China hit out on Monday at Peru's Nobel literature laureate Mario Vargas Llosa for allegedly expressing "irresponsible and prejudiced opinions" over the origins of the coronavirus pandemic.
Peruvian writer and Literature Nobel Prize laureate, Mario Vargas Llosa, accuses China of trying to prevent information on the new coronavirus from spreading rather than tackling the virus itself
Peruvian writer and Literature Nobel Prize laureate, Mario Vargas Llosa, accuses China of trying to prevent information on the new coronavirus from spreading rather than tackling the virus itself

The writer penned an article for Spain's El Pais newspaper and La Republica in Peru in which he said the coronavirus outbreak would have played out differently if China was a democracy.

"No-one seems to be remarking that none of this could have happened in the world if popular China was a free country and democratic rather than a dictatorship," said the 2010 Nobel Prize in Literature winner.

That brought a furious rebuke from the one-party state that has been widely criticized by rights groups for brutally crushing dissent.

"We respect freedom of expression but that doesn't mean accepting arbitrary defamations and stigmatizations," said China's embassy to Peru in a statement.

The embassy called on Vargas Llosa "as a public figure, not to spread irresponsible and prejudiced opinions that serve no purpose."

Vargas Llosa, 83, noted in his article that "at least one prestigious doctor, and maybe several, detected this virus in plenty of time and instead of taking the corresponding measures, the government tried to hide the information and to silence that voice, or those sensible voices, and tried to stifle the information, as do all dictatorships."

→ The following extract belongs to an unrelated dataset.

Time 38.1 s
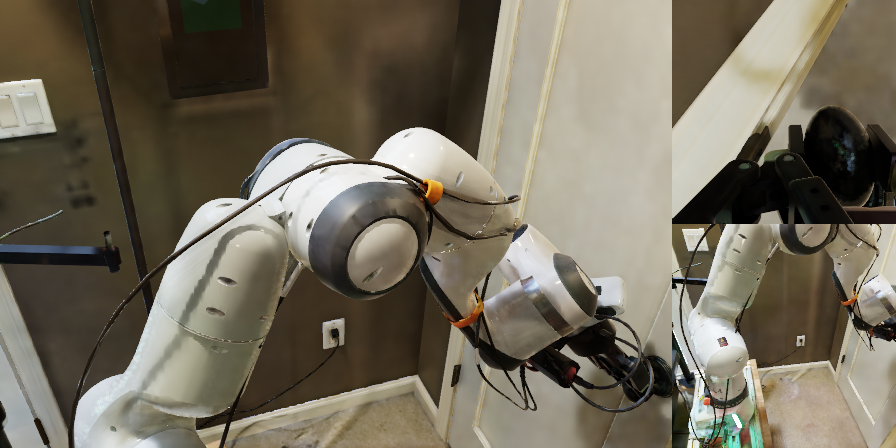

Vargas Llosa also refered to the virus as "coming from China," which the embassy in Peru claimed was "inaccurate."

"The World Health Organisation (WHO) has so far not been able to identify the origin of COVID-19," said the embassy.

The virus is widely believed to have originated in a live animal market in Wuhan, the capital of China's Hubei province.

China first notified the WHO at the end of December about an unusual pneumonia it had detected in Wuhan.

A week later officials announced they had identified a new virus. It was another week before the first reported case appeared outside of China, in Thailand.

Some Chinese officials, though, have been promoting a wild conspiracy theory that the new coronavirus originated in the US.

China's Foreign ministry spokesman Zhao Lijian tweeted last week that "it might be US army who brought the epidemic to Wuhan."